- Born: 31 July 1724 Amines, France
- Died: 7 April 1801 (aged 76) Paris, France
- Occupations: Lexicographer and grammarian
- Family: Charles de Wailly (brother)

= Noël François de Wailly =

French grammarian and lexicographer (1724–1801)

Noël François de Wailly (31 July 1724 - 7 April 1801) was a French grammarian and lexicographer.

==Life==
He was born at Amiens. He was a student of Joseph Valart and Philippe de Prétot.

Noël François de Wailly spent his life in Paris, where for many years he carried on a school which was extensively patronized by foreigners who wished to learn French. In 1754 he published Principes généraux de la langue française, which revolutionized the teaching of grammar in France. The book was adopted as a textbook by the University of Paris and generally used throughout France, an abstract of it being prepared for primary educational purposes.

In 1771, de Wailly published Moyens simples et raisonnés de diminuer les imperfections de notre orthographe, in which he advocated phonetic spelling.
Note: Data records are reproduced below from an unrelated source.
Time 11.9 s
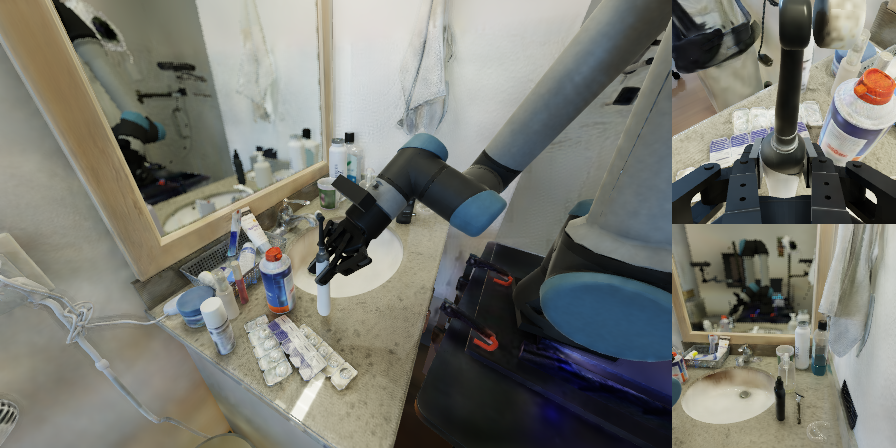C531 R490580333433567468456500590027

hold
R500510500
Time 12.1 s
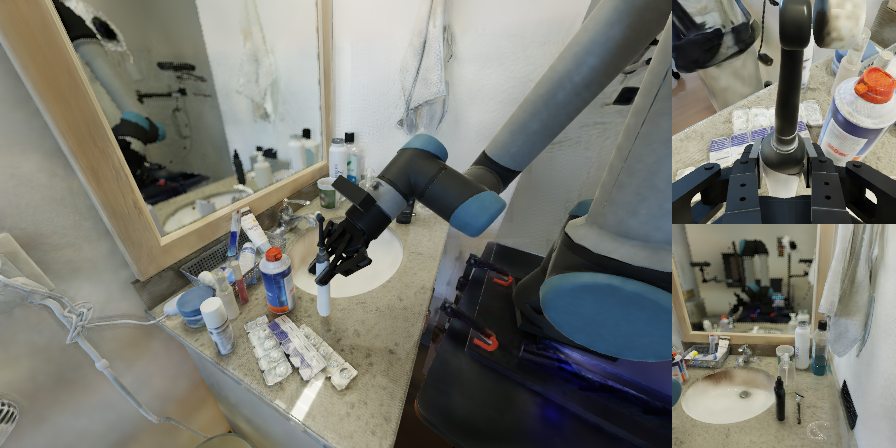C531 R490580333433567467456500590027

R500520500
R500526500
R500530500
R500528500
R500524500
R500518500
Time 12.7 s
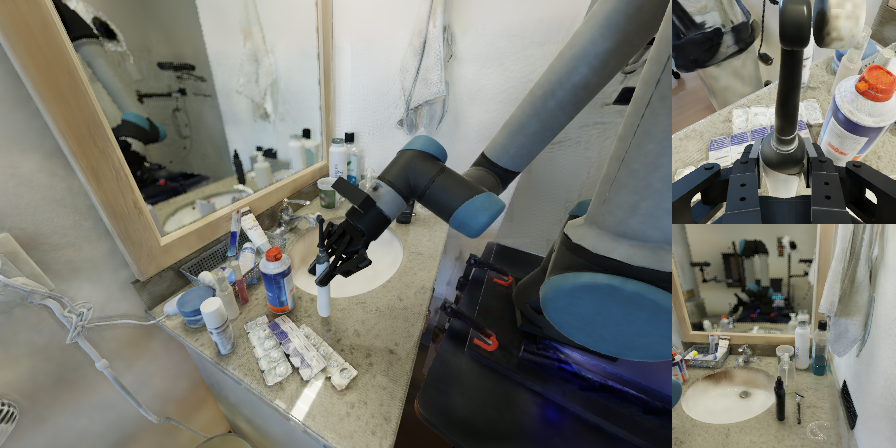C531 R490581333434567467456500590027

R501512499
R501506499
He was a member of the Institute from its foundation (1795), and took an active part in the preparation of the Dictionnaire de l'Académie.

His works, in addition to those cited, include L'Orthographe des dames (1782) and Le Nouveau Vocabulaire français, ou abrégé du dictionnaire de l'Académie (1801).

He was the brother of architect Charles De Wailly and the grandfather of archivist and librarian Natalis de Wailly.